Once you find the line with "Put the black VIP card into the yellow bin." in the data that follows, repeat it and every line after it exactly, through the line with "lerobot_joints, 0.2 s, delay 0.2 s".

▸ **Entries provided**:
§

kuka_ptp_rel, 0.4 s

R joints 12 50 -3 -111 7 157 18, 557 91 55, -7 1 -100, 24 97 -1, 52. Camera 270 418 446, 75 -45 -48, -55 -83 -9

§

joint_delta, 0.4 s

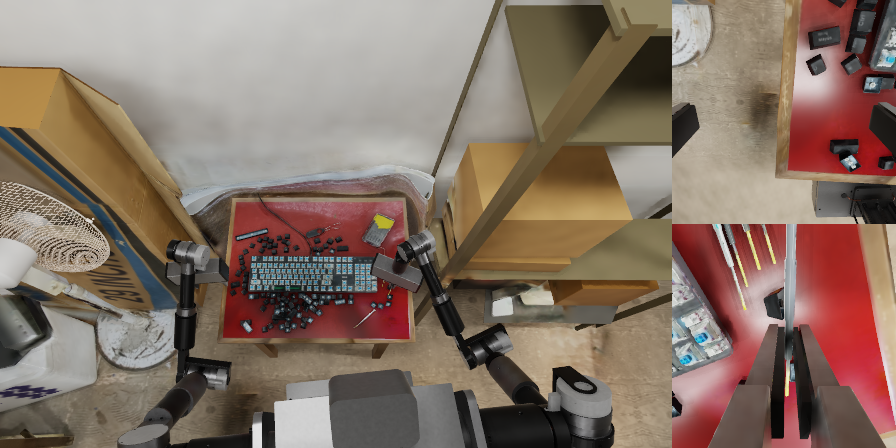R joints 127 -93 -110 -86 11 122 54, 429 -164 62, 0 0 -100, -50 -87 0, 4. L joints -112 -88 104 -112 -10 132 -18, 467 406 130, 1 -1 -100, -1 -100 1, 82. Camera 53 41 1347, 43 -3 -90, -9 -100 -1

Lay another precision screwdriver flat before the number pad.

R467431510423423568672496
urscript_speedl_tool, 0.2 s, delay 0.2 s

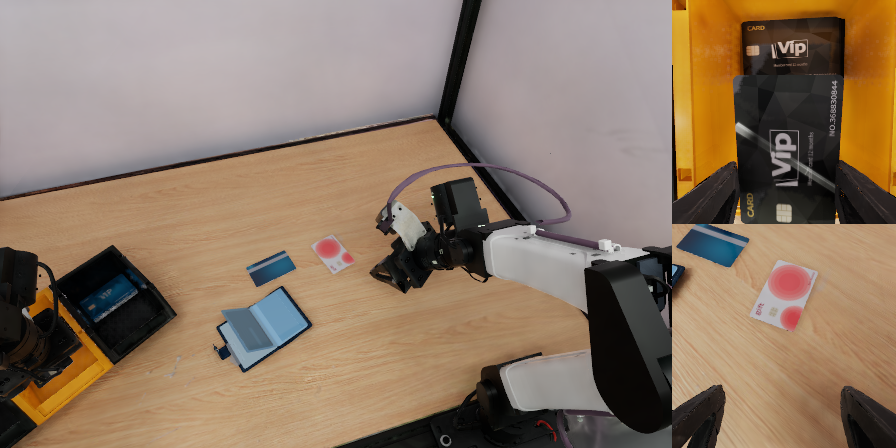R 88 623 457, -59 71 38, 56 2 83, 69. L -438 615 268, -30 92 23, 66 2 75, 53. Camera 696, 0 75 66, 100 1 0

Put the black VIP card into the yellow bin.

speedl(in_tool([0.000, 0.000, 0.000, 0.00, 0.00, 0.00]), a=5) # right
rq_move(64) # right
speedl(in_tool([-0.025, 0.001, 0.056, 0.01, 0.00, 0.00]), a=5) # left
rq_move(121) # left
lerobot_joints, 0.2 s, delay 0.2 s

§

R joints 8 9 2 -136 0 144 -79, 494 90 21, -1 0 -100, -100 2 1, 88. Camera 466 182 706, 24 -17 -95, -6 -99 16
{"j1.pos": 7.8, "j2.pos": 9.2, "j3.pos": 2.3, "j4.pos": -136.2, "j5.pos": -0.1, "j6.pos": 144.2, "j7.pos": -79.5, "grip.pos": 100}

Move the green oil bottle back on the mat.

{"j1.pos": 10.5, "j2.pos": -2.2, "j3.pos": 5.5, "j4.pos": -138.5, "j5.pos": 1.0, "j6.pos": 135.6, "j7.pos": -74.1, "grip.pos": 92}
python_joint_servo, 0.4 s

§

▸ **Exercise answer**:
Put the black VIP card into the yellow bin.

speedl(in_tool([0.000, 0.000, 0.000, 0.00, 0.00, 0.00]), a=5) # right
rq_move(64) # right
speedl(in_tool([-0.025, 0.001, 0.056, 0.01, 0.00, 0.00]), a=5) # left
rq_move(121) # left
lerobot_joints, 0.2 s, delay 0.2 s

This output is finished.